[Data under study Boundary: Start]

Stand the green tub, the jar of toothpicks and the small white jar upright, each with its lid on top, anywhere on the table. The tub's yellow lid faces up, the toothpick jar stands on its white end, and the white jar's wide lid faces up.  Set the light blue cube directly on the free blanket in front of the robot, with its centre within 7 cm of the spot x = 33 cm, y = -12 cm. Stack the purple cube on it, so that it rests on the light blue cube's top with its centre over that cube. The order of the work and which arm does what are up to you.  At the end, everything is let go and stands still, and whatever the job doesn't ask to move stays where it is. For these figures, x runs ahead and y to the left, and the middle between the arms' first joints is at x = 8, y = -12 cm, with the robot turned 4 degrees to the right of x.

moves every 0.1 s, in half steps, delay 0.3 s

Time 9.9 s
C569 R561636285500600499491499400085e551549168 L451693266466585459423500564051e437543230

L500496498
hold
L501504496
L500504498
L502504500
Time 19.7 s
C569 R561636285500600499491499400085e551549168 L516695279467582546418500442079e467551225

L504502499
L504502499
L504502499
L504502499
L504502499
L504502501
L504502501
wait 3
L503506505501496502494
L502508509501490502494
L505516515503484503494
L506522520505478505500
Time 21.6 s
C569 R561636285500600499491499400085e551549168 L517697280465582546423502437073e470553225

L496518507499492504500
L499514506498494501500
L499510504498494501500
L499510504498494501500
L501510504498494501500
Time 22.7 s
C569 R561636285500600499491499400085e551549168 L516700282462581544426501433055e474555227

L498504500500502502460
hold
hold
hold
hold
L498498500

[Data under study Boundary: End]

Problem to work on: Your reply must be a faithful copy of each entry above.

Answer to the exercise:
Stand the green tub, the jar of toothpicks and the small white jar upright, each with its lid on top, anywhere on the table. The tub's yellow lid faces up, the toothpick jar stands on its white end, and the white jar's wide lid faces up.  Set the light blue cube directly on the free blanket in front of the robot, with its centre within 7 cm of the spot x = 33 cm, y = -12 cm. Stack the purple cube on it, so that it rests on the light blue cube's top with its centre over that cube. The order of the work and which arm does what are up to you.  At the end, everything is let go and stands still, and whatever the job doesn't ask to move stays where it is. For these figures, x runs ahead and y to the left, and the middle between the arms' first joints is at x = 8, y = -12 cm, with the robot turned 4 degrees to the right of x.

moves every 0.1 s, in half steps, delay 0.3 s

Time 9.9 s
C569 R561636285500600499491499400085e551549168 L451693266466585459423500564051e437543230

L500496498
hold
L501504496
L500504498
L502504500
Time 19.7 s
C569 R561636285500600499491499400085e551549168 L516695279467582546418500442079e467551225

L504502499
L504502499
L504502499
L504502499
L504502499
L504502501
L504502501
wait 3
L503506505501496502494
L502508509501490502494
L505516515503484503494
L506522520505478505500
Time 21.6 s
C569 R561636285500600499491499400085e551549168 L517697280465582546423502437073e470553225

L496518507499492504500
L499514506498494501500
L499510504498494501500
L499510504498494501500
L501510504498494501500
Time 22.7 s
C569 R561636285500600499491499400085e551549168 L516700282462581544426501433055e474555227

L498504500500502502460
hold
hold
hold
hold
L498498500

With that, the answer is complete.